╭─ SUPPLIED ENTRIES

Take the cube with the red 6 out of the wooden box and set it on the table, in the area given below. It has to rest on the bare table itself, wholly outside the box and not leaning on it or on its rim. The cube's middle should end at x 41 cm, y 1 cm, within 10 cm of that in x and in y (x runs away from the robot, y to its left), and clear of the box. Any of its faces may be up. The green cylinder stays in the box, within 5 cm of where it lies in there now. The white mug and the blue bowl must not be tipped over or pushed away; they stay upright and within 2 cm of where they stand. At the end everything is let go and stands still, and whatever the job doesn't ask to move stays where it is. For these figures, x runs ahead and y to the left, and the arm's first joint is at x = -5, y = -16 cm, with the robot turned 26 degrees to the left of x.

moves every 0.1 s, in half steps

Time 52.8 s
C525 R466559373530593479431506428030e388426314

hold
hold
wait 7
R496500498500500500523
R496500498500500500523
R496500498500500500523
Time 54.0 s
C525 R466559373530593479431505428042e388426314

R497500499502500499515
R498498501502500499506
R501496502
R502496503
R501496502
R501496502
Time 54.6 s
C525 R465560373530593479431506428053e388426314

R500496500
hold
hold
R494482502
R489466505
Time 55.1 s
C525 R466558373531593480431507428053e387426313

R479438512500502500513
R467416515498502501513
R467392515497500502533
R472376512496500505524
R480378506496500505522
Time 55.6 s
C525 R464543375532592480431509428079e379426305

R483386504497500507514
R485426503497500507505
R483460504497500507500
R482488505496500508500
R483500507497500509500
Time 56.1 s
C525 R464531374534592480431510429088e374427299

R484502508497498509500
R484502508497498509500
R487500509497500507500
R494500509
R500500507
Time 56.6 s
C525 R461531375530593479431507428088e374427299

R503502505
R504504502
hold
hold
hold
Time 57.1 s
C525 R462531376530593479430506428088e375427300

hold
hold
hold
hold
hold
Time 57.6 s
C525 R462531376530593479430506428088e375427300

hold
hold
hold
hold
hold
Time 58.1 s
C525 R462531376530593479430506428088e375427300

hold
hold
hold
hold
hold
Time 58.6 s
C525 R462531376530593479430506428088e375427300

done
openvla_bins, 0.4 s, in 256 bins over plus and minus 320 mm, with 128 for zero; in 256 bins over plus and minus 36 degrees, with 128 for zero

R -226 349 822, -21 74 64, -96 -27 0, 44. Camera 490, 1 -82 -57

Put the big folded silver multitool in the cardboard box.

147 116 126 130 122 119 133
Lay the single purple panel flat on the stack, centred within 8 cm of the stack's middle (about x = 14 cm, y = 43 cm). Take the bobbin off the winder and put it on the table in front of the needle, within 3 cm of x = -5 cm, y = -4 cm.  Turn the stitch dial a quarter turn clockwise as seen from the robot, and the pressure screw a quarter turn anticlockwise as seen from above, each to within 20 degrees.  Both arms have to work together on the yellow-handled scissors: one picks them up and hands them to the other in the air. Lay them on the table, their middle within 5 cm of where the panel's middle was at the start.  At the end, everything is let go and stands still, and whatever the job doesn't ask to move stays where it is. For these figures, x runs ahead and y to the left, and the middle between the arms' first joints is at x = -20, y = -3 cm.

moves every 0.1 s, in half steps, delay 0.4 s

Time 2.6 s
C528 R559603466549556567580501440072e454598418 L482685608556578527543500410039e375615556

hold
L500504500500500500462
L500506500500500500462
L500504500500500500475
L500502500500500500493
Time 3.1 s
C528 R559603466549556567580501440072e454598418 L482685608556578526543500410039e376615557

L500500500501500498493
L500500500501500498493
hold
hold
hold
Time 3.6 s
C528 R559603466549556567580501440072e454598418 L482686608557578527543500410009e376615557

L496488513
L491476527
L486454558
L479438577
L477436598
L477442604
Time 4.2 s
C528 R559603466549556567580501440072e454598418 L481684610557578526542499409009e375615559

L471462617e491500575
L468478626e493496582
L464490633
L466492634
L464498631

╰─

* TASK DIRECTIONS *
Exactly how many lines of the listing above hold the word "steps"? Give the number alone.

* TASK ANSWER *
2